EDIT: I formatted one entry of the json for easy viewing, in case that helps:

{
"objects": [
{"first_name": "Pascale",
 "last_name": "D\u00e9ry", 
 "election_name": "House of Commons",
 "name": "Pascale D\u00e9ry",
 "elected_office": "candidate",
 "url": "",
 "gender": "",
 "extra": 
    {},
 "related": 
    {"boundary_url": "/boundaries/federal-electoral-districts-next-election/24025/", 
     "election_url": "/elections/house-of-commons/"}, 
 "source_url": "http://www.conservative.ca/?member=candidates",
 "offices": [],
     "party_name": "Conservative",
 "incumbent": null,
 "district_name": "Drummond", 
 "email": "",
 "personal_url": "http://www.conservative.ca/team/member/?fname=Pascale&lname=D\u00e9ry&type=candidates",
 "photo_url": "http://www.conservative.ca/media/team/Pascale-Dery.jpg"},
evidens commented 9 years ago

Oh, that looks to be an issue with Python 3 vs 2 compatibility, most of this stuff is written for python 2.7 (A lot of people still have 2.x by default and I was trying to keep the additional requirements to a minimum). If you can run it with python2 that's probably the easiest solution.

Otherwise we'll need to create a python 3 compatible branch. Happy to help a fellow Canadian with an interest in politics.

iboates commented 9 years ago

Thanks a lot, I ran it in Python 2.7 and unfortunately have hit yet another problem, this one is in regards to unicode characters. For instance, they very first object contains:

"last_name": "D\u00e9ry"

And it seems as though the json2csv script does not like this unicode character and spits this out:

Traceback (most recent call last):
  File "json2csv.py", line 155 in <module>
    loader.write_csv(filename=outfile, make_strikes=args.strings)
  File "json2csv.py", line 105, in write_csv
    writer.writerows(out)
  File "C:\Python27\lib\csv.py", line 158, in writerows
    return self.writer.writerows(rows)
UnicodeEncodeError: 'ascii' codec can't encode character u'\xe9' in position1: ordinal not in range(128)

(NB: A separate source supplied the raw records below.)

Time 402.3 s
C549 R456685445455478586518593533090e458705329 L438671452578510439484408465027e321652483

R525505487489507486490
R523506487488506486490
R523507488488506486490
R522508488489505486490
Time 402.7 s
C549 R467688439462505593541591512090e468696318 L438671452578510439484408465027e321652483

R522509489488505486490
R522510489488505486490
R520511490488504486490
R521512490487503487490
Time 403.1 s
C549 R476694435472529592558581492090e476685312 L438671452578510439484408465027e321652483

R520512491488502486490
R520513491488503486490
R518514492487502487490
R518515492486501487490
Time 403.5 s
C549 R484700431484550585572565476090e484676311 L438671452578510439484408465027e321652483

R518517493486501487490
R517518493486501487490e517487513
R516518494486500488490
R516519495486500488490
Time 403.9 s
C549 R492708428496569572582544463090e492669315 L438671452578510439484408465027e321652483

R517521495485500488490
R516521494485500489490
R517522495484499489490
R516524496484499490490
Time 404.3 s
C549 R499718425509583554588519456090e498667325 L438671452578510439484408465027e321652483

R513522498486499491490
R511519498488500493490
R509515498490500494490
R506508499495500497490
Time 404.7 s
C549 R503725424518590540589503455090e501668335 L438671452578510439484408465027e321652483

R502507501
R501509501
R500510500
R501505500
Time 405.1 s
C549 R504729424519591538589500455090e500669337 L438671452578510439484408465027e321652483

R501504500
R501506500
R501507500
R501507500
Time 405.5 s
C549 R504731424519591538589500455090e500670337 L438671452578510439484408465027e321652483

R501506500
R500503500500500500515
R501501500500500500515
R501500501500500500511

I thought maybe it was an issue in how I was grabbing the data from my source, but the unicode characters themselves are clearly visible in the output so I think it is in your script. I'm going to see if I can look under the hood to find a way to encode it to utf-8 properly but it looks like a lot of it is quite over my head so I doubt I'll get far.

Thanks again for all your help & replies.

EDIT: I have found that if I change line 91 to

return unicode(item, encoding='utf-8')

I get a different error:

    Traceback (most recent call last):
      File "json2csv.py", line 155, in <module>
        loader.write_csv(filename=outfile, make_strings=args.strings)
      File "json2csv.py", line 99, in write_csv
        out = self.make_strings()
      File "json2csv.py", line 82, in make_strings
        for k, val in row.items()})
      File "json2csv.py", line 82 in <dictcomp>
        for k, val in row.items():)
      File json2csv.py", line 91, in make_string
        return unicode(item, encoding='utf-8')
TypeError: decoding Unicode is not supported
evidens commented 9 years ago

The csv library in Python 2.7 assumes ascii by default, but most of my data sources tend to be UTF-8, all you need to do is pip install unicodecsv (it's currently the only requirement in requirements.txt)

JSON always assumes UTF-8 which is why it works out of the box. I'll add a note about UTF-8 support to the README

iboates commented 9 years ago

It's working!

You are officially my favourite person I've met on the internet. Thank you SO much for A. this wonderful script and B. patiently troubleshooting all of this crap for me. I'm very new to github, is there any way I can give you some kind of github "+rep" for this? Because you earned it about 100 times over.